北京映画学院カルチャーパーク 若者を惹きつける新フォトスポット
北京の新しい「カルチャー×経済」スポットとして注目されているのが、北京市朝陽区にある「北京 Film Academy Cultural and Creative Park(北京映画学院カルチャー&クリエイティブパーク)」です。ここ2年ほどで若い世代の人気フォトスポットとなり、ショッピングとエンタメ、文化体験が一体になったエリアとして存在感を高めています。
文化と経済が交差する複合型ハブ
北京映画学院カルチャー&クリエイティブパークは、名前の通り映画教育の拠点の周辺に、さまざまな商業・娯楽施設を集中的に配置した「文化と経済が出会う場所」です。
園内には、次のような施設がまとまって並んでいます。
- ショッピングモール
- カラオケルーム
- セルフィースタジオ(自撮り専用スタジオ)
- 映画館
- そのほかのエンターテインメント施設
映画や写真、音楽といったカルチャーを楽しみながら、同じ場所で買い物や飲食も完結できるつくりになっており、「一日中いられる」都市型パークとして若い世代のライフスタイルに溶け込んでいます。

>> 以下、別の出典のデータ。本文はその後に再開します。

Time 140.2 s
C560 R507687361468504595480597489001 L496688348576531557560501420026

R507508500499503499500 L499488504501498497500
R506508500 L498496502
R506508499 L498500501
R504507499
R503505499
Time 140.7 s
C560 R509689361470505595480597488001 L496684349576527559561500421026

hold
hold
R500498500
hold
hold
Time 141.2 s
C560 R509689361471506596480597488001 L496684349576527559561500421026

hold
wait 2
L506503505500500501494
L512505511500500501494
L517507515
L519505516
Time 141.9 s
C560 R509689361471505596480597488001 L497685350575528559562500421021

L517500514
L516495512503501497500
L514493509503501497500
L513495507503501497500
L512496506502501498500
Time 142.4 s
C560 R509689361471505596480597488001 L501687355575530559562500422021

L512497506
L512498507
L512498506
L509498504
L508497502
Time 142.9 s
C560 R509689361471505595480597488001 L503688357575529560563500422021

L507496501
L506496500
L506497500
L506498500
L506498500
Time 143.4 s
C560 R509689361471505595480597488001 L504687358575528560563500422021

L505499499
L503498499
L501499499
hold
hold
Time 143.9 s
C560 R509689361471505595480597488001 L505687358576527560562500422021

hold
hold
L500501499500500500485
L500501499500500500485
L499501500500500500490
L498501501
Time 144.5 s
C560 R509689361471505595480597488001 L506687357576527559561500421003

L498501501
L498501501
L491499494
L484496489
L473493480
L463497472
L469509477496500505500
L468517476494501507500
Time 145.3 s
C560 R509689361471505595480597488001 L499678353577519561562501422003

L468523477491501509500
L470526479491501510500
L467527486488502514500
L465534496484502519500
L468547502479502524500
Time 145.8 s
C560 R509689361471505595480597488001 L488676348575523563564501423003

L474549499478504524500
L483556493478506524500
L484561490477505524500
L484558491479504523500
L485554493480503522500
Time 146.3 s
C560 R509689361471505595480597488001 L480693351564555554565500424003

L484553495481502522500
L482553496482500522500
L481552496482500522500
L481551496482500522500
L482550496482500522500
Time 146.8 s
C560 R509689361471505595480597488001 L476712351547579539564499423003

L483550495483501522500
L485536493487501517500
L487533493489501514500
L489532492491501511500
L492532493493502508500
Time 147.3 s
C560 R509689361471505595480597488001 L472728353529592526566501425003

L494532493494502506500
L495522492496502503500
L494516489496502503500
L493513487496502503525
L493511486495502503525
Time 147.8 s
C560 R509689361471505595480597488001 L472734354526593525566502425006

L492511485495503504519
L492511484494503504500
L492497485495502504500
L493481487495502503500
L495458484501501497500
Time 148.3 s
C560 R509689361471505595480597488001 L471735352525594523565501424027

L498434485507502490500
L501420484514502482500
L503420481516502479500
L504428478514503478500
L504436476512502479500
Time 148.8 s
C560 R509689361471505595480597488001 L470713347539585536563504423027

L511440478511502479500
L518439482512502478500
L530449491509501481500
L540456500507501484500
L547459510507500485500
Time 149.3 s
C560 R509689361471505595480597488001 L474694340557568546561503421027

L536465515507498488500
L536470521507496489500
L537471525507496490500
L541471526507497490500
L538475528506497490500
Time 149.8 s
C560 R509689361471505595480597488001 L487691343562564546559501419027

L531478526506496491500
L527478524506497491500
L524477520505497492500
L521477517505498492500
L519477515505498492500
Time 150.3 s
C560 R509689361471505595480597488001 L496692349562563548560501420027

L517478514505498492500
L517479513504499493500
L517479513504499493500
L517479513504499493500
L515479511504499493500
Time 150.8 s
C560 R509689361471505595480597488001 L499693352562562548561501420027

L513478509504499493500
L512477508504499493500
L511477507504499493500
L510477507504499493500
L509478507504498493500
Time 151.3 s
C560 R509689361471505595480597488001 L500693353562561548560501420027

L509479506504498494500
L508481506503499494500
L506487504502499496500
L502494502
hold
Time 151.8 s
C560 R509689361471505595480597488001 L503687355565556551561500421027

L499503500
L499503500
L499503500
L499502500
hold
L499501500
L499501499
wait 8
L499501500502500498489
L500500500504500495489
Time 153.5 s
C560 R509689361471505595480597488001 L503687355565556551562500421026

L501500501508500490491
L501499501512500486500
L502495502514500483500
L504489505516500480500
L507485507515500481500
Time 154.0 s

「北京のグランド・ブダペスト・ホテル」Five Cats Entertainment Mall
数ある施設の中でも、ひときわ目を引く存在が「Five Cats Entertainment Mall」です。このモールは「Beijing's Grand Budapest Hotel(北京のグランド・ブダペスト・ホテル)」とも呼ばれ、その愛称が示す通り、物語の中から抜け出してきたような外観で知られています。
ピンクの外観が生む「撮りたくなる」体験
Five Cats Entertainment Mall の最大の特徴は、ビビッドなピンクの外壁です。この鮮やかな色合いと独特のデザインが、写真を撮りに訪れる若者たちを引き寄せてきました。
建物そのものが巨大なフォトブースのような役割を果たしており、角度を変えるごとに違った雰囲気の写真が撮れるため、SNSに載せやすい「一枚」を探す人たちでにぎわいます。単なるショッピングモールではなく、「写真を撮るために行く場所」へと役割が広がっているのが特徴です。
モロッコ風ファンタジーをつくる建築ディテール
園内の世界観を支えているのは、Five Cats Entertainment Mall だけではありません。さまざまな建築スタイルと植栽を組み合わせることで、「モロッコ風の絵本の世界」のような空間がつくられています。
代表的な要素として、次のようなものが挙げられます。
- 温かみのある色合いが印象的なテラコッタ(素焼き)や砂岩の建物
- カサブランカを思わせる白いヴィラ風の建物
- 多肉植物やトロピカルな緑が生い茂る豊かな植栽
これらが一体となることで、訪れた人が日常から少し離れ、「どこの国に来たのだろう」と錯覚するような没入感が生まれています。現地の若者にとっては、海外旅行に行かなくても「異国感」を味わえる身近な空間とも言えます。
フォトスポットが生み出す新しい「消費のかたち」
ここ2年で若い北京の人々を惹きつけてきた背景には、「何を買うか」だけでなく「どこで、どんな体験をしたか」が重視される消費スタイルの変化があります。
北京映画学院カルチャー&クリエイティブパークの特徴を整理すると、次のようなポイントが見えてきます。
- ショッピング、娯楽、写真撮影が一体となった「体験型」空間であること
- 街並みそのものがコンテンツとなり、人々を呼び込む仕組みになっていること
- 文化施設と商業施設が共存し、日常的な消費行動のなかにカルチャー体験が組み込まれていること
写真を撮る行為は、単なる記録にとどまりません。SNSでの共有を通じて、場所の知名度を高め、新たな来訪者を呼び込む「口コミのエンジン」として機能します。こうした循環が、「フォトスポット」と「経済活動」を結びつける原動力になっていると考えられます。
北京発「カルチャー×エンタメ×経済」の今
北京市朝陽区に位置する北京映画学院カルチャー&クリエイティブパークは、2025年現在も、「文化を楽しみながら消費する」という都市生活のスタイルを象徴する場所の一つとなっています。
ショッピングモールやカラオケ、映画館といったおなじみの施設に、セルフィースタジオや写真映えする景観デザインを組み合わせることで、文化と経済を同時に動かす新しいモデルが形になりつつあります。
日常の延長線上にあるエンターテインメント空間として、そして「撮る・見せる・語る」楽しみを共有する場として――北京のこの小さなエリアは、これからの都市づくりやカルチャー消費のヒントを静かに示しているのかもしれません。